L’autre problème, ce sont ces immensités architecturales qui côtoient les maisons basses. Beaucoup de résidents déplorent le non-respect de certaines servitudes de mitoyenneté, et des désagréments qu’entraînent ces travaux.  ‘‘Quand on vous met une tonne de béton devant chez vous ou que l’on vous y crée des mares d’eau, en travaillant la nuit, pour une population assez âgée,  ou qu’on travaille sans filets de protection où une brique peut tomber sur votre maison, vous êtes forcément obligé de taper sur la table’’, peste le riverain et fonctionnaire retraité Abdoul Basse. Ce septuagénaire de regretter le paradis perdu du Point E lorsqu’il avait vraiment le statut de quartier résidentiel. 

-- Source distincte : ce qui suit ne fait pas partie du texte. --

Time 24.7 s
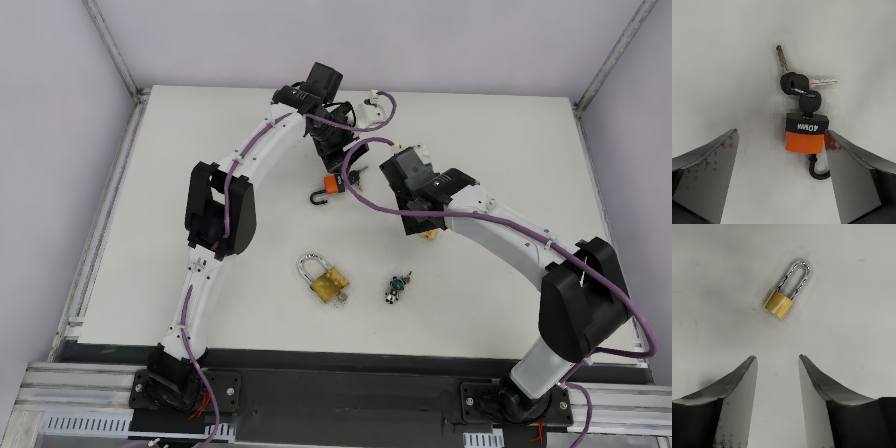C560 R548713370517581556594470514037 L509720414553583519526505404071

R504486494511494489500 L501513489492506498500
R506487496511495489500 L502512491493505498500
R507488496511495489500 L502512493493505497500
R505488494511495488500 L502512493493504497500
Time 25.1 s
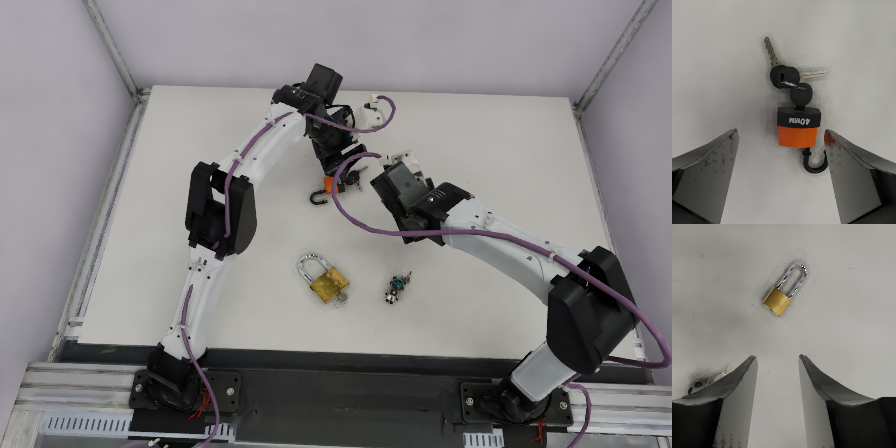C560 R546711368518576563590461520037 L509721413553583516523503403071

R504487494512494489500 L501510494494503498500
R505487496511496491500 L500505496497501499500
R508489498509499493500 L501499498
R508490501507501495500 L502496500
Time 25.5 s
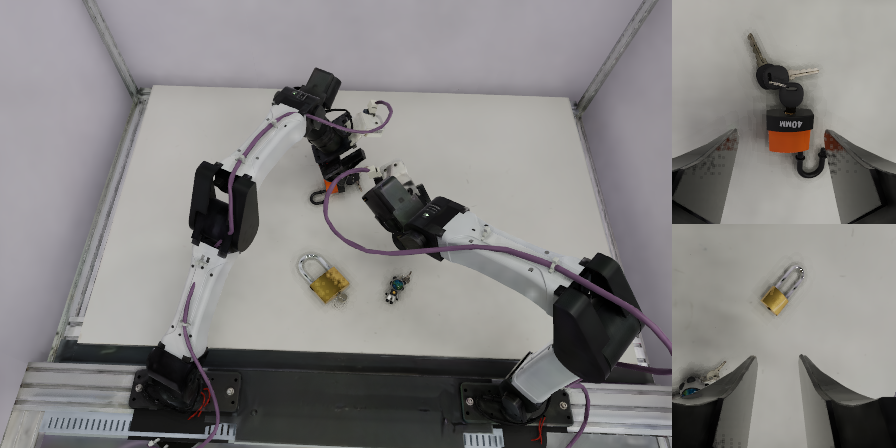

‘‘Il n’y a qu’à regarder. A la limite le Point E est devenu presque le centre-ville de Dakar. Vous avez toutes les commodités qui en font une ville. Avant, quand vous vouliez manger un chawarma, il fallait aller dans le Plateau, maintenant à chaque coin de rue, vous pouvez en trouver’’, proteste-t-il avec résignation, légèrement agacé par l’invasion de ‘’son temple résidentiel’’ par les marchands. Pour lui, la dégradation progressive du cadre de vie doit beaucoup au laxisme des autorités sous le régime libéral.

L’homme en sabador gris de regretter une loi sous Senghor qui fixait un seuil de trois étages qu’on ne pouvait pas dépasser, mais qui a disparu sous le règne d’Abdoulaye Wade. Pour les autorités locales, la situation est révoltante puisqu’elles sont légalement désarmées pour faire face à un tel cas de figure. ‘‘On a des réclamations de gens qui se sentent agressés dans leur espace intime avec les constructions de huit à dix étages qui surplombent leurs maisons.

Nous recevons des plaintes. Nous essayons de trouver un terrain d’entente avec des visites sur le chantier car le bruit, l’empiètement et tous les désagréments que subissent les populations nous regardent au premier chef’’, explique pour sa part l’adjoint au maire, Cheikh Guèye. Lui-même en tant que résident ‘autochtone’ du quartier trouve les complaintes de ses ‘’voisins’’ totalement justifiées. Mais par-dessus tout, ce sont les interactions sociales du Point E des temps anciens qui lui manquent. ‘‘Nous avons grandi ici. Il se trouve que les gens qui habitent dans les immeubles ne nous connaissent pas. Ceux qui viennent pour le travail rentrent après 18 heures. Ils n’ont pas besoin de nous connaître non plus’’, se désole M. Guèye, le rire jaune.